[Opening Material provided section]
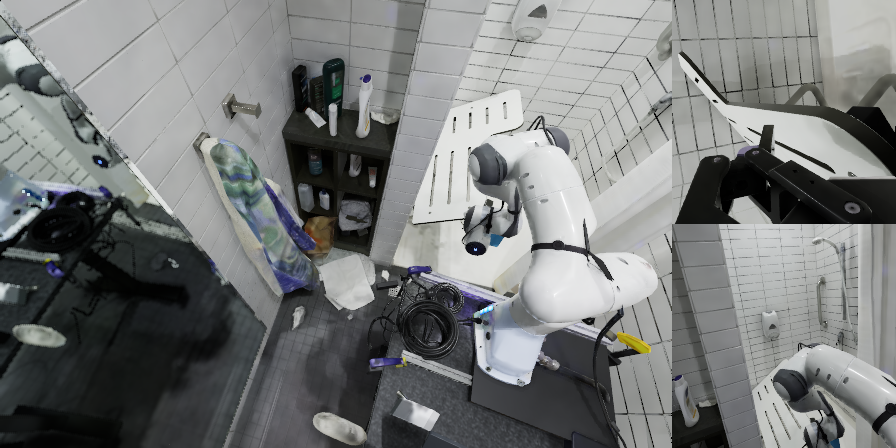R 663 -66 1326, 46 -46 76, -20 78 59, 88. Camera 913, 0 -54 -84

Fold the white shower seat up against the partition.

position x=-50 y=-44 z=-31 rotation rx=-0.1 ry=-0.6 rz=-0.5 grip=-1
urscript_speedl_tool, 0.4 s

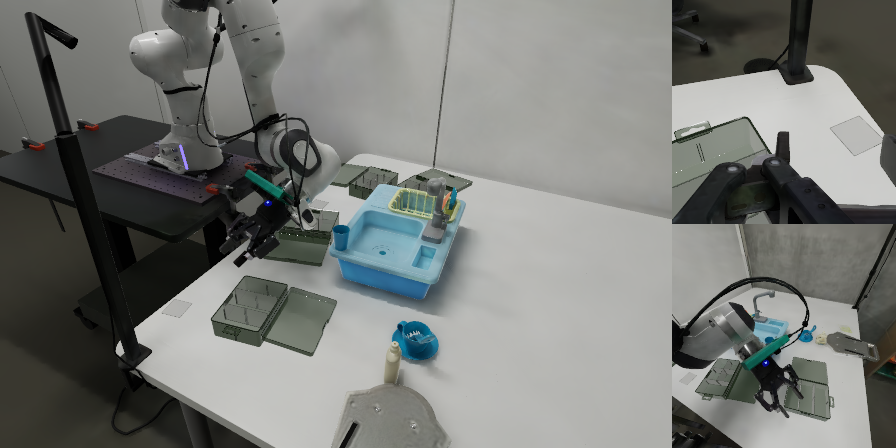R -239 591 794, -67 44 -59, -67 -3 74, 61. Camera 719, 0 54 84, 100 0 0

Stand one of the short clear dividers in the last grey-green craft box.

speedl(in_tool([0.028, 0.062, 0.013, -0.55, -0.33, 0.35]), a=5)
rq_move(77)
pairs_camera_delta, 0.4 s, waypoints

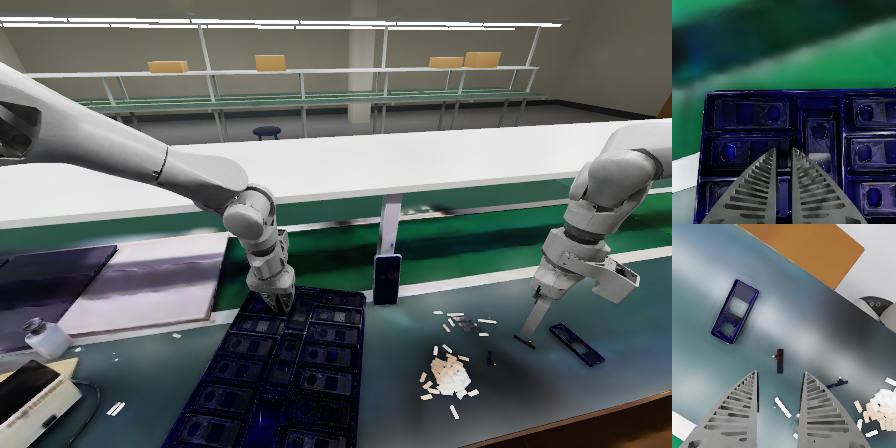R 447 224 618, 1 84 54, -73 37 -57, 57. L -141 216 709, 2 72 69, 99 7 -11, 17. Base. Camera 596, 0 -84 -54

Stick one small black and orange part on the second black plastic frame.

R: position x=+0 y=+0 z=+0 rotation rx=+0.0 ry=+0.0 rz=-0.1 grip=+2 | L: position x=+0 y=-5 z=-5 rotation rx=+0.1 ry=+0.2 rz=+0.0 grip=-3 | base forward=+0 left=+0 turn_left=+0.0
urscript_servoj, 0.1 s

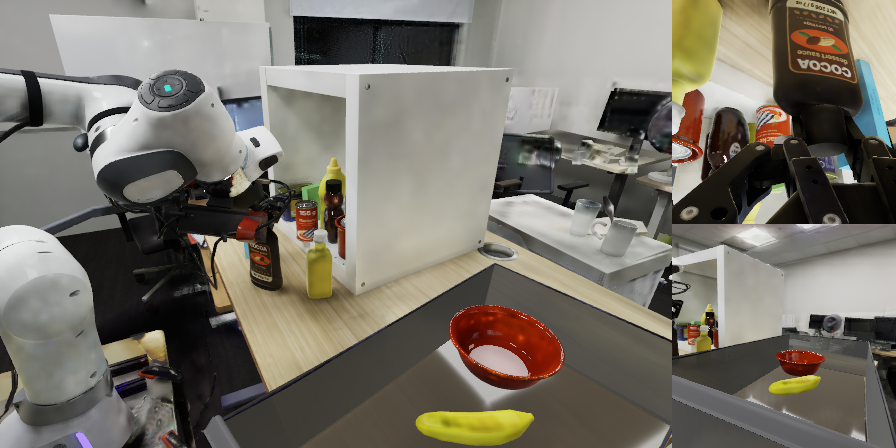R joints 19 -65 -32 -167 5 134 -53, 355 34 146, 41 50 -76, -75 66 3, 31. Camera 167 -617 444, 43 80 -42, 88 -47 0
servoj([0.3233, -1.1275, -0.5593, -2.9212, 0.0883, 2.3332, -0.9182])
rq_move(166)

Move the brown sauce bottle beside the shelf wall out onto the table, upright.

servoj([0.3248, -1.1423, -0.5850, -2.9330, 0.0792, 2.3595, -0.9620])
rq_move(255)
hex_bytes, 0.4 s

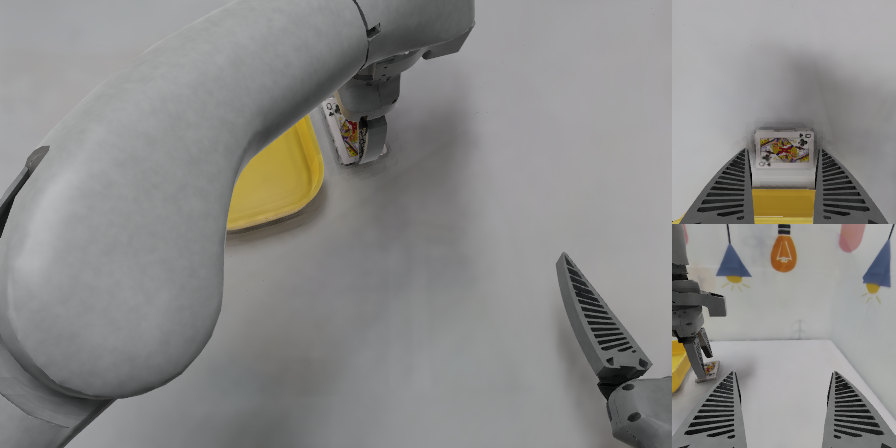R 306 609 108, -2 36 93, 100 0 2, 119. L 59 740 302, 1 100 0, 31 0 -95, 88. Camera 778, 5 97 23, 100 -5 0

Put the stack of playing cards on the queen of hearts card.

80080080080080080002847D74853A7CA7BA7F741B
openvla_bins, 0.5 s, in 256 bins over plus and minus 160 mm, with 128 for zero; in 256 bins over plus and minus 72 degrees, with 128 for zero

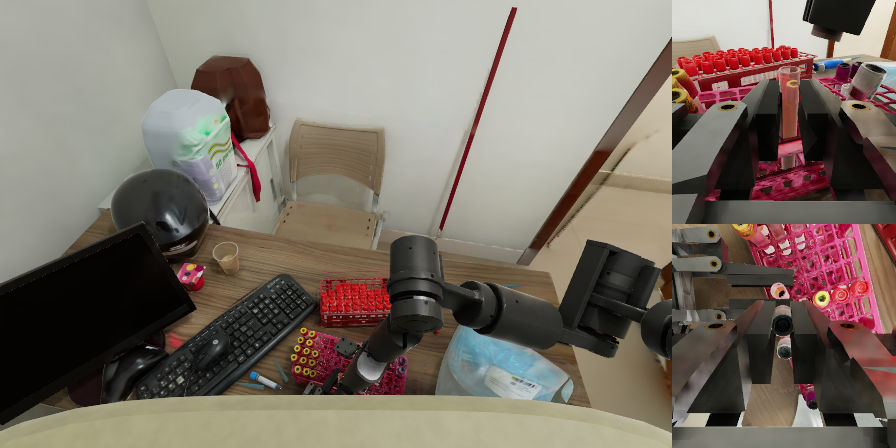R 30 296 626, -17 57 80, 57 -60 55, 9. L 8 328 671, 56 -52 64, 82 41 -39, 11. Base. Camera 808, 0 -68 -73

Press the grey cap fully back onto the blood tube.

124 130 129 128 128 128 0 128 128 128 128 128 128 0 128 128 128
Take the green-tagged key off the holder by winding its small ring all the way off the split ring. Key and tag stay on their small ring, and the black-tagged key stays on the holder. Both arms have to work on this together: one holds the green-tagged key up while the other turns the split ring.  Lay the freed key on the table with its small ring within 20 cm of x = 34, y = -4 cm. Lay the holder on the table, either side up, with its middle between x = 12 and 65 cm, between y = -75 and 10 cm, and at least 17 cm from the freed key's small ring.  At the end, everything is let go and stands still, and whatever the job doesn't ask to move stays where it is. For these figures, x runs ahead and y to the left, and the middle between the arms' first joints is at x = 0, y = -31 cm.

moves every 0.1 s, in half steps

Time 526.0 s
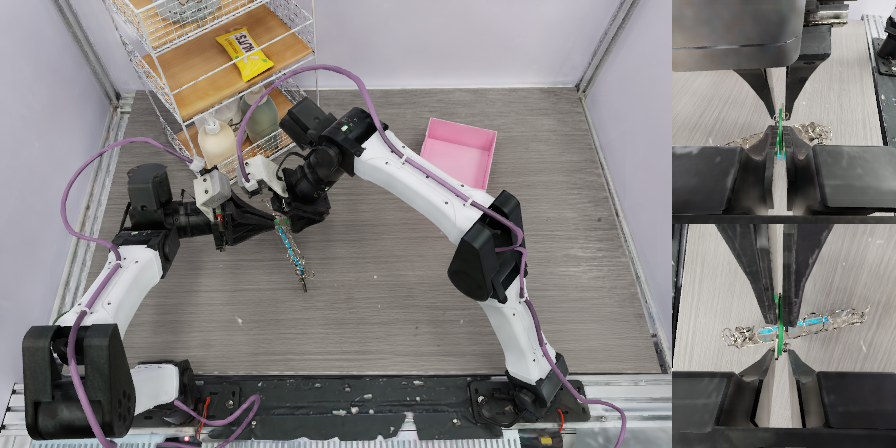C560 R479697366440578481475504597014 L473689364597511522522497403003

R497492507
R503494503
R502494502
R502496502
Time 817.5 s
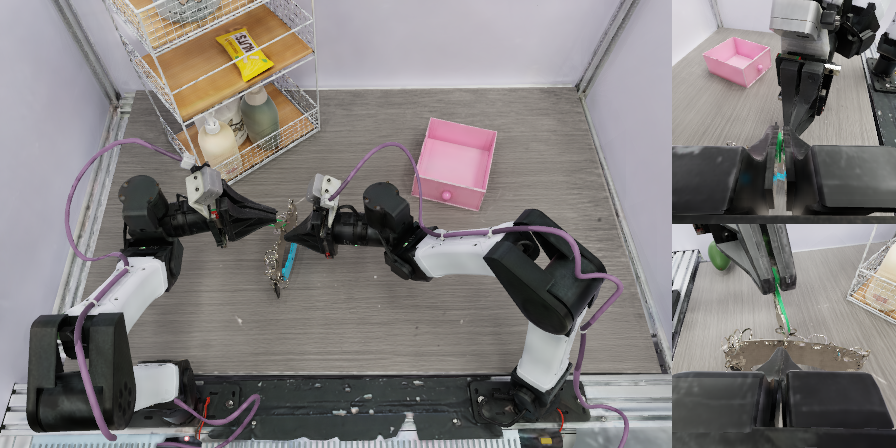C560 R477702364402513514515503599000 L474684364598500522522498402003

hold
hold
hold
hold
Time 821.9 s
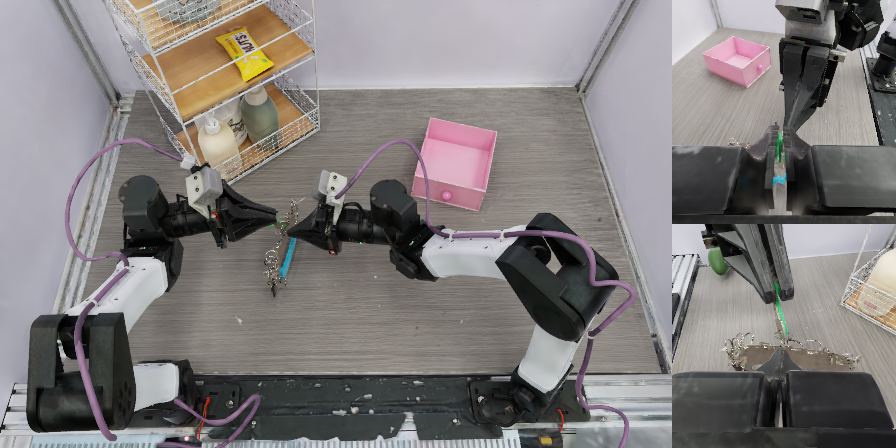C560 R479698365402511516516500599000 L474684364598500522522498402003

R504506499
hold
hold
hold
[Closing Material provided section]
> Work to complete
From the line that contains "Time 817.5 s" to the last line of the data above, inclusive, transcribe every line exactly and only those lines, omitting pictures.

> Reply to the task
Time 817.5 s
C560 R477702364402513514515503599000 L474684364598500522522498402003

hold
hold
hold
hold
Time 821.9 s
C560 R479698365402511516516500599000 L474684364598500522522498402003

R504506499
hold
hold
hold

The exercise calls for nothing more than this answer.